En ce 2 mai, lendemain de la fête des Travailleurs, le chômage retient toute l’attention. Or toutes ces politiques destructrices d’emplois et toutes ces attaques répétées affaiblissant sans cesse la syndicalisation et la protection des travailleurs ne soulèvent plus les foules. Avec, ici et là, un chômage touchant le quart de la population active, plus de la moitié des jeunes de 16 à 24 ans, la mobilisation a fait place à la résignation.

Lorsque les appels à la retenue reçoivent comme réponse venant des chantres de l’austérité que le salaire minimum est la cause de tous les ennuis, on obtient une meilleure idée du fossé d’incompréhension qui entoure les maux économiques et la médication à prescrire.


Encore mercredi, la Réserve fédérale américaine est venue rappeler à tous qu’une banque centrale ne peut tout faire seule. Que, faute d’une marge de manoeuvre permettant d’appliquer une politique fiscale stimulante, les gouvernements devraient au moins faire preuve de retenue dans l’application des coupes budgétaires. La Fed a beau maintenir un assouplissement monétaire plutôt dynamique depuis près de six ans maintenant, et accompagner le tout de mesures d’achat d’actif particulièrement exceptionnelles, la croissance n’est pas suffisamment forte pour résorber le chômage de manière sensible aux États-Unis. Elle conclut désormais que les coupes budgétaires massives imposées par Washington nuisent à la reprise. Son diagnostic est sans équivoque : « la politique budgétaire freine la croissance économique ».


Ce constat vaut pour le Canada, les compressions y étant appliquées forçant nombre d’analystes, dont la Banque du Canada, à revoir à la baisse leurs prévisions de croissance pour cette année.
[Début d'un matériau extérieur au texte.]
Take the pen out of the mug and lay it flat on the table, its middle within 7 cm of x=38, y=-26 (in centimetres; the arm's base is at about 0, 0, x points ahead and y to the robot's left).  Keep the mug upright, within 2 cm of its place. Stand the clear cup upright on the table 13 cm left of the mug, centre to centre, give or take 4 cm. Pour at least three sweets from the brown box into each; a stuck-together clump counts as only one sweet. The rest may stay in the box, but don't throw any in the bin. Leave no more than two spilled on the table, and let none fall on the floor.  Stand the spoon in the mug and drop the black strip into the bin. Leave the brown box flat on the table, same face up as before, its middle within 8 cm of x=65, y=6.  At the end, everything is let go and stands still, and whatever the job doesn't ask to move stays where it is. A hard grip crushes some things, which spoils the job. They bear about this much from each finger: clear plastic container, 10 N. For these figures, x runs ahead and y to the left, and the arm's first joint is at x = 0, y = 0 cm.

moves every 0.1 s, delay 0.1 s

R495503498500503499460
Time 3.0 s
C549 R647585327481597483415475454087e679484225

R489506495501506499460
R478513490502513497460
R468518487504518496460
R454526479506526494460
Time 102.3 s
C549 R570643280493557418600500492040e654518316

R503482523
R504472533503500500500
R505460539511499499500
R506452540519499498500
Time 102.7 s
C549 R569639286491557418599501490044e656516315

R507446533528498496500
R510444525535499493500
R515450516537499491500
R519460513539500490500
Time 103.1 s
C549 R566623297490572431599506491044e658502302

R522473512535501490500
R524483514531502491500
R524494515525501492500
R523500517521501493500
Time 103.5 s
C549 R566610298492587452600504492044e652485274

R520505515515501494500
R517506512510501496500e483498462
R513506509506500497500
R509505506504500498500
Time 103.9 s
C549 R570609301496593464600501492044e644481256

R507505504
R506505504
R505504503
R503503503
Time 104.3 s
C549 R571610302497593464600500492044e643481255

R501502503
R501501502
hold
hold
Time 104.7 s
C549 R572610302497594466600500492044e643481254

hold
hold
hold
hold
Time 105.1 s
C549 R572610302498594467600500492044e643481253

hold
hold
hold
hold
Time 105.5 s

Mercredi 1er mai. Il appert que l’Europe sociale s’est peu mobilisée contre les politiques d’austérité. Malgré l’ampleur de la crise, la résignation est palpable. Après tout, tout est devenu « business as usual » sur le continent de l’austérité. La Grèce est engagée dans sa sixième année de récession. En mars dernier, le chômage dans la zone euro affichait un 23e mois de hausse d’affilée. Le taux de chômage butine de record en record, atteignant 12,1 % dans la zone euro, 10,9 % dans l’Union européenne, touchant des pointes à 27,2 % en Grèce, à 26,7 % en Espagne, à 17,2 % au Portugal. Alors que le monde compte 30 millions de chômeurs de plus depuis la crise, la zone en abrite désormais 19,2 millions, et n’en est qu’à ses débuts d’une récession amorcée en 2012, appelée à s’étendre loin en 2013.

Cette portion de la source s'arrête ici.